Computers have also simplified the task of extracting information from records. No longer does making an index mean copying all the names and page numbers on index cards and arranging them in alphabetical order. All we need to do is enter them once in a computer program, and the program can place them in alphabetical order or search for a wanted item without rearranging them.
Now anyone can easily extract, compile, and share large amounts of data. Thousands of people are doing so, not only individually through their own e-mails and websi tes, but in large organized projects such as USGenWeb and local and special-interest genealogical groups.
The purpose is to be helpful, and furthest from genealogists’ minds is shortchanging other users, but it can easily happen when we lose some of the helpful information before we share it with others.
The information content of a piece of genealogical data is in three separate parts and each has its own risks for information loss:
1. Data Elements
Usually this includes a personal name or names, together with a place, date, number, characteristic or relationship, often in the form of a statement.
2. Source of the Information
This is both the record or publication where the information was found and its source (the record, or the informant that originally provided the information).
3. The Position
The position of the information in relation to other similar items.
Remember that an index, abstract, or extract is primarily a finding aid. When prepared with care, it serves two purposes: 1) it allows a researcher to decide whether the item has anything to do with a particular question, and 2) if it does, then it allows a researcher to find the reference in the original record without a tedious page-by-page search.
We know that many researchers will take the compiled data as it is presented without ever checking the original record, so our accuracy will help guard against starting a new chain of errors like those that are now prevalent on many websites.
Data Elements
The two most serious risks to an element of data are omitting it and failing to copy it accurately. Resist the urge to correct what appear to be misspellings or other errors. Part of the information content is the fact that the earlier writer entered the mistake. If yo ur format allows you to enter an explanatory note about the error, make sure it’s plainly set off from the actual data by using square brackets, for example, or by placing it in a column or field clearly labeled “Editorial Notes.”
Generally, useful genealogical information will consist of several associated elements—a name and surname, for instance, with a date and relationship to another name, or perhaps to an event and place. Each is equally important and contributes to the item’s usefulness when it is considered with other related information about the same name or place.

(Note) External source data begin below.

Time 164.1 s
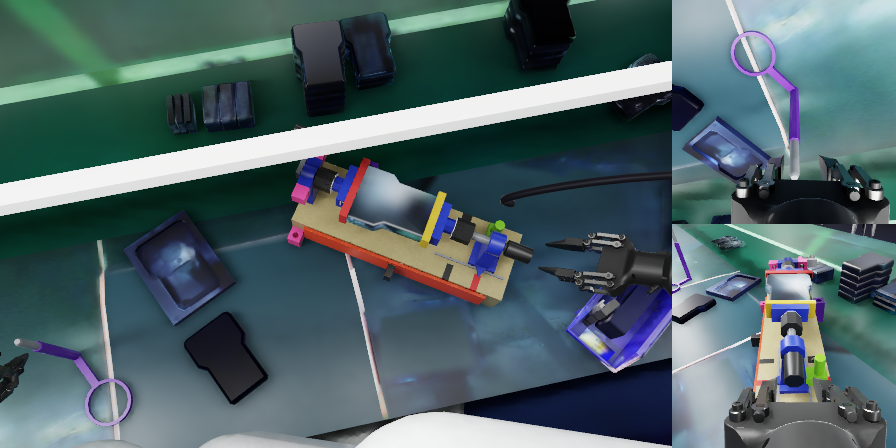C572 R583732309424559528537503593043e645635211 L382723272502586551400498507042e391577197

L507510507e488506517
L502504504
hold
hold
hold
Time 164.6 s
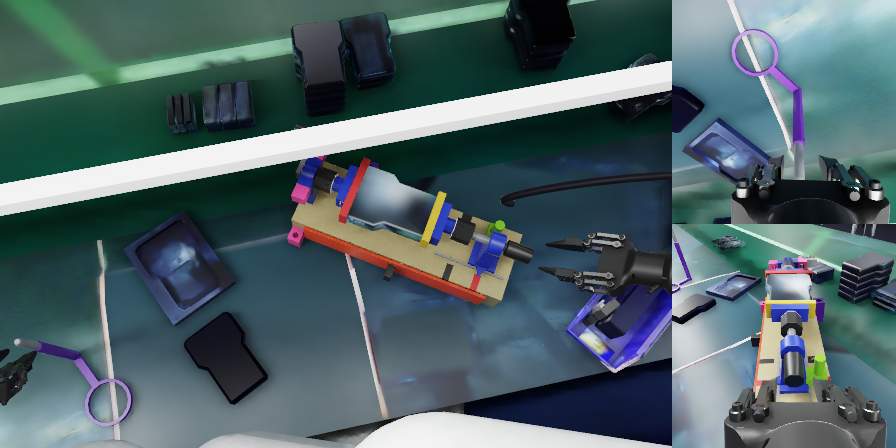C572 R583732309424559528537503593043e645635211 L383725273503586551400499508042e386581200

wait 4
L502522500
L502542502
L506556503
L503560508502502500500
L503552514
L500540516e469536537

The Source of the Information
Anyone who’s serious about getting his or her family history right soon learns the importance of citing sources. Books have been written about how best to do this to meet the needs of others who use our information. The current standard for American genealogy is Evidence! Citation and Analysis for the Family Historian by Elizabeth Shown Mills (Baltimore: Genealogical Publishing Co., 1997), but almost a quarter century ago the late Richard S. Lackey pioneered in this area with Cite Your Sources (New Orleans: Polyanthos, 1980).
The rule of thumb in identifying sources is to name the record where it was found, and if that was a derivative from some other record, such as a photocopy, microfilm, carbon copy, transcription, or abstract, to also name the original.

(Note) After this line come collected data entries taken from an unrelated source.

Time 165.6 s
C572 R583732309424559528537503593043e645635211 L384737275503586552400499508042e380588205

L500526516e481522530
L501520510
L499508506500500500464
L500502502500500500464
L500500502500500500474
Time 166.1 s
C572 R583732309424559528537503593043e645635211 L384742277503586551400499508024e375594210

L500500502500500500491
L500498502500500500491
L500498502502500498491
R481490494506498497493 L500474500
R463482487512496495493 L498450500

The idea is to let those who see the citation assess both the reliability of the original record and the potential for loss or change along its route of transmission.

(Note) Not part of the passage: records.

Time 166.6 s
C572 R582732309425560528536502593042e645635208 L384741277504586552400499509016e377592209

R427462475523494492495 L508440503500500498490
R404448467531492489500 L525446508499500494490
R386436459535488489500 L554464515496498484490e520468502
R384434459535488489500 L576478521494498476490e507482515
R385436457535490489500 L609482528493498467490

It’s even better when we can identify the informant who provided the information for the original record. Standard birth and death certificates for some periods actually name the informant. In other cases, presumptions are possible.
For example, the information for a Roman Catholic baptismal record was generally provided by g odparents or the father; it wasn’t usual for the mother to be present. Similarly, on a census record where the head of household was employed and his wife was listed as “keeping house,” she was in all likelihood the informant. But a teenage child listed “at home” rather than in school or employed can’t be ruled out as the source of the information. Once we know who may have given the information, we can estimate how likely they were to have accurate knowledge of the facts.
Position
Position is all too often neglected as an information item, but look at what it can tell us. Position of households on a census schedule shows which
families were neighbors and which were more distant. Position on the page of a baptismal register usually shows the order in which entries were made. An entry not in chronological sequence may have been made when knowledge of the event was less recent, and perhaps less reliable.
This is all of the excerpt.